Innovative CT Scanner for Horses Debuts

At a starting price of $425,000, Equimagine uses robotic technology to perform multiple modalities.

Standing up for horses, a New York company has introduced a computed tomography (CT) system that permits whole-body scans of upright and moving equine patients.

The Equimagine system uses two or four robotic arms to capture high-resolution, high-speed images from any direction within as little as five to 15 seconds.

One of the first installations is planned at the University of Pennsylvania New Bolton Center, where surgery chief Dean W. Richardson, DVM, Dipl. ACVS, said the system can be used to diagnose fractures.

“We believe that the technology will allow early identification of horses with incomplete occult fractures in areas that can proceed to catastrophic failure,” Dr. Richardson said.

Equimagine, manufactured by Four Dimensional Digital Imaging (4DDI), is designed to generate CT, fluoroscopic and bone-density images and conduct tomosynthesis, dynamic video radiography imaging and digital radiography.

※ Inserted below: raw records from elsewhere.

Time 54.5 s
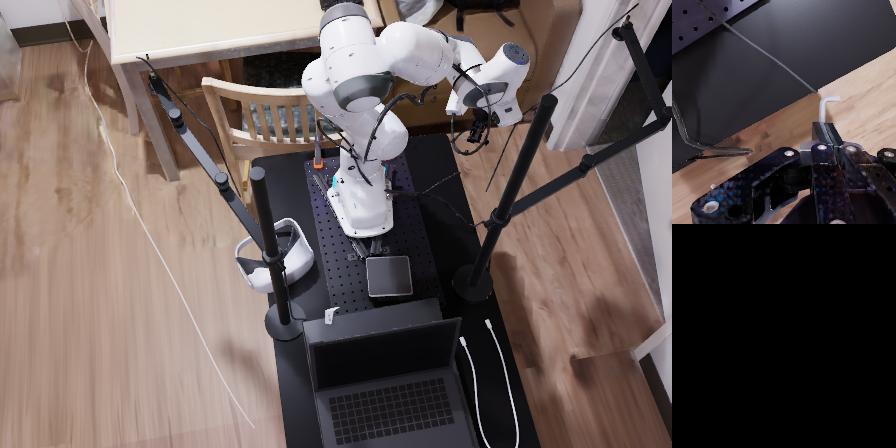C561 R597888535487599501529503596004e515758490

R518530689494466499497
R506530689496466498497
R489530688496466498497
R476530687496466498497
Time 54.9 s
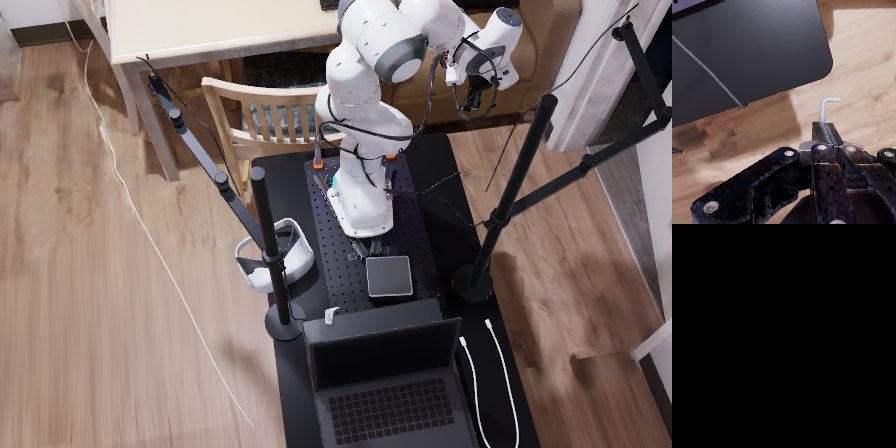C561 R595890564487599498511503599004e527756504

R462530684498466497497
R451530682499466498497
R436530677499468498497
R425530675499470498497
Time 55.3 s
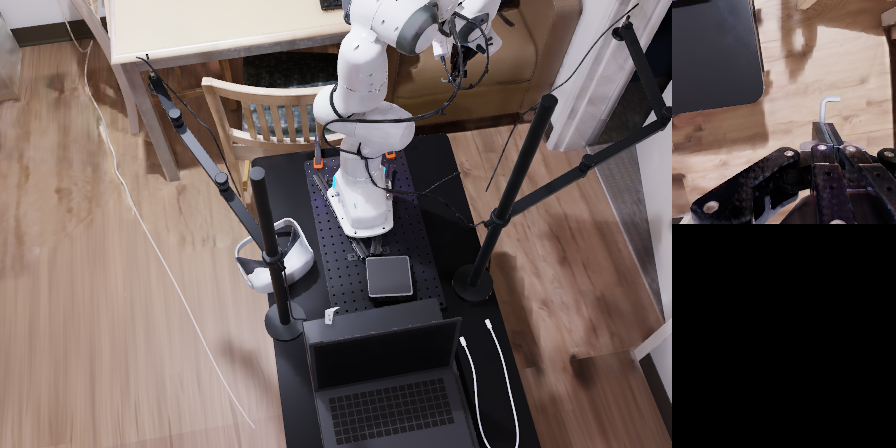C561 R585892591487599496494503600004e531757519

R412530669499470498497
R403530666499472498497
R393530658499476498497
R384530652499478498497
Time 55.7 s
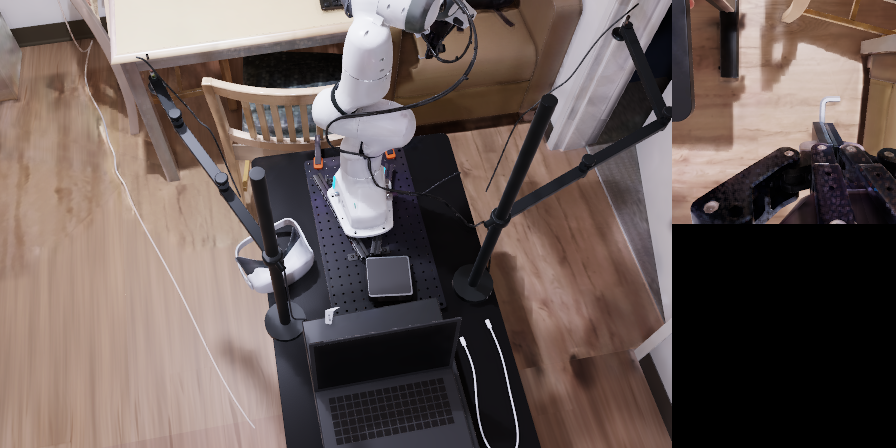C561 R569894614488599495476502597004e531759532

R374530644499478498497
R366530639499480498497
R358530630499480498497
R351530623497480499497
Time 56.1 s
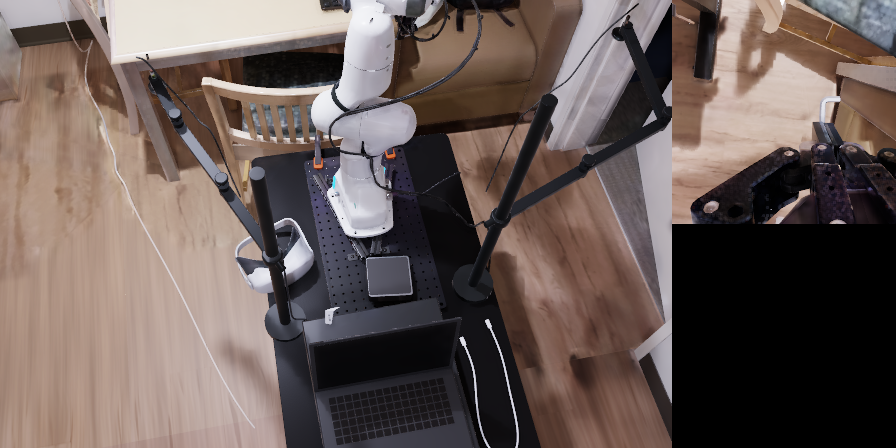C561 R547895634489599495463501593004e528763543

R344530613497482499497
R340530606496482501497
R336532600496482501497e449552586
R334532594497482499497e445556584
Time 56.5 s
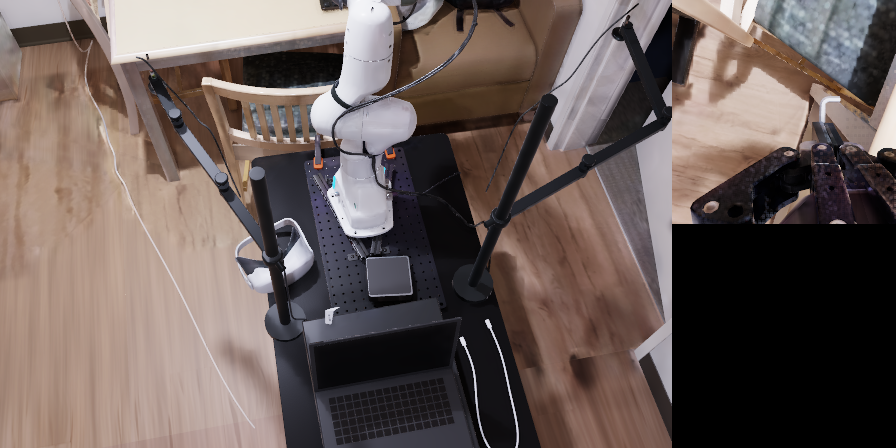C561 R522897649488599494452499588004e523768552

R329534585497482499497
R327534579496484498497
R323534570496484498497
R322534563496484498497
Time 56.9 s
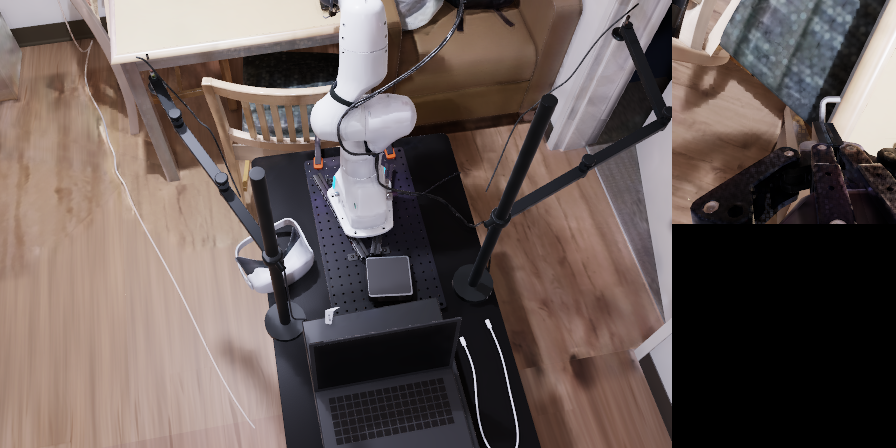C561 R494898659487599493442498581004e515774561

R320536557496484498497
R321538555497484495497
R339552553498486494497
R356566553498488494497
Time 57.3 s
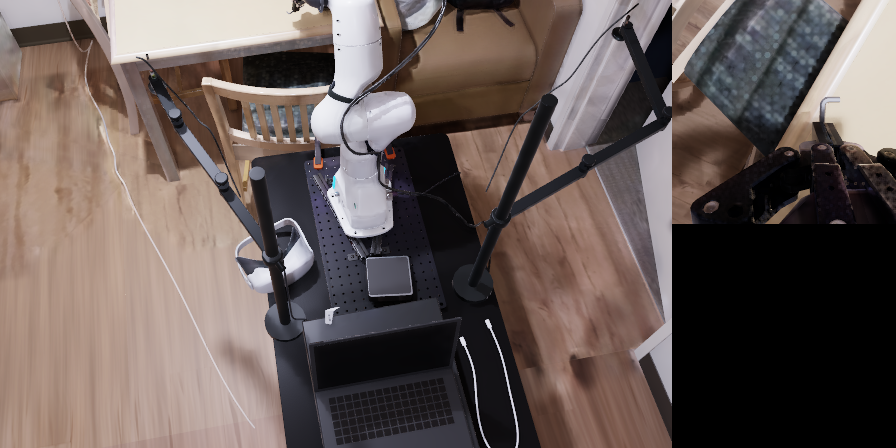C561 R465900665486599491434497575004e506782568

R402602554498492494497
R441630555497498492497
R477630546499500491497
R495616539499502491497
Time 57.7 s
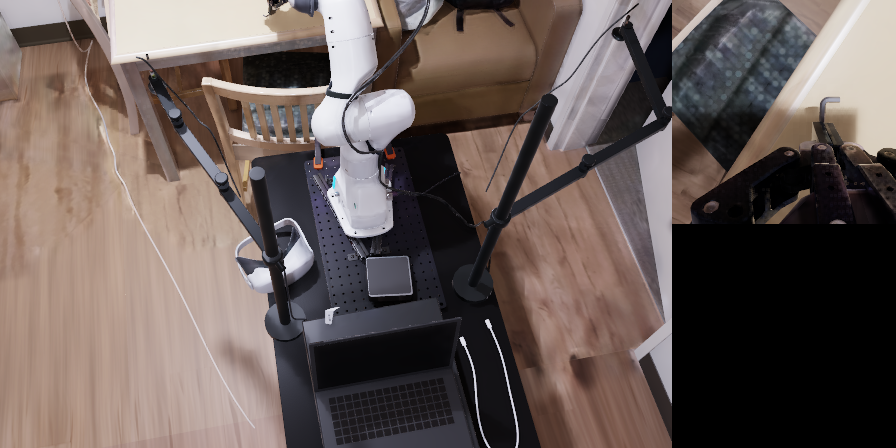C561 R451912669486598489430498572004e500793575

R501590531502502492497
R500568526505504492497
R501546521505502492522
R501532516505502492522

A major benefit, 4DDI President George Papaionannou said, is that equine patients are not anesthetized and may be scanned in load-bearing positions such as standing or walking and running on a treadmill.

The system will save practitioners “hours and logistical nightmares” compared with the use of traditional equipment, he said.

CT scanners often require the use of anesthesia so patients remain still, but Equimagine allows horses to move under sedation.

“4DDI is the first company in the world to produce algorithms that work with robots to anticipate, detect and correct for stereotactic motion in the field of view,” Papaionannou said. “Of course it is always better to have the patient scanned while perfectly still, but we know that this is not always the case.”

Equimagine’s exclusive distributor is Universal Medical Systems Inc. of Solon, Ohio, whose president, David Zavagno, was instrumental in bringing the technology to the equine market. He found Papaionannou at a Radiological Society of North America show in 2014.

“I met with George and said, ‘The equine world, where we cannot scan a standing horse, is where you need to look at,” Zavagno said.

They traveled the country together—to equine practices and veterinary colleges—until Papaionannou “kind of realized what the opportunity was,” Zavagno said.

“So over the last 11 months they’re been developing it,” he said.

The system was displayed in December at the America Association of Equine Practitioners conference in Las Vegas.

Cornell University’s Ruffian Equine Specialists is the first customer, followed by New Bolton and practices in New Jersey, California, Texas, Wyoming and Dubai.

Equimagine is a major investment for buyers, carrying a list price of $425,000 for two robots and $895,000 for four. The purchase would make long-term financial sense, Zavagno said, if a practice did at least four scans a week at $500 to $700 each.

Images are shown at a computer workstation, where a horse’s head, neck, joints and posture may be analyzed, for example, and soft-tissue deformation tracked.

Penn Vet’s New Bolton Center has assorted plans for its Equimagine system.

“The open structure of the scanner will allow us to capture high-quality CT images of the standing horse that we have had difficulty imaging before,” said medical director Barbara Dallap Schaer, VMD, Dipl. ACVS, Dipl. ACVECC.

“We will be working to develop protocols to diagnose problems in the lower neck, back, pelvis and upper part of the legs.”